Le périple vous entraîne de Cologne (les sessions s’y sont déroulées, dans le studio Zion Train) à Kingston et s’ouvre par « Land Of The Blind », un morceau traditionnel. Tout comme « Words Of Wisdom », de quoi vous permettre de prendre le vol suivant, si vous avez manqué le premier.

« Dirty Dunza/Go For It » est un remix du « Bloody Dunza » du célèbre Johnny Clarke. Les sonorités de flûtes sont samplées. Le step est ici assuré par le Jamaïcain Fitta Warri et la chanteuse de dub Jazzmin Tutum. Et c’est cette rencontre entre le dub dansant et la voix délicate de Jazzmin qui fait la différence. Un hit potentiel !

Kathika Rabbit pose la voix sur « We Are Water », une compo aquatique aux vagues dub alertes et entraînantes.
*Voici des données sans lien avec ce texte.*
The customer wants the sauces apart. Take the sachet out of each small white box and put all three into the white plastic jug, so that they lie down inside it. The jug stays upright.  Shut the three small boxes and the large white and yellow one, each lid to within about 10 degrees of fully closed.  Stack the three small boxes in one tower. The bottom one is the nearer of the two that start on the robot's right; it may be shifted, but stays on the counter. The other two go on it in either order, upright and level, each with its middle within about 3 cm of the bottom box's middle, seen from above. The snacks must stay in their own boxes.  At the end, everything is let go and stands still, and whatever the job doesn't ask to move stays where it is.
Puis sur « More and more », une plage aux cuivres somptueux. Des cuivres qui se révèlent à nouveau remarquables, tout au long d’« Inner vision ». Et deviennent inquisiteurs sur le plus roots « No I.D. ». Une forme plus roots davantage explorée en deuxième partie de parcours.

Une rythmique saccadée dynamise « Land Of The Blind », une version ‘extended’ de « Dirty Dunza »). Les MC’s Dub Dadda et Fitta Warri sont aux commandes tout au long de « Roots Man Play/Permanent Pressure », le plus long morceau du long playing. Et aussi le plus épatant, pour les amateurs du style. Le MC Longfingah se distingue sur le plus sauvage « Raise A Dub », une piste encore une fois enrichie de cuivres éblouissants.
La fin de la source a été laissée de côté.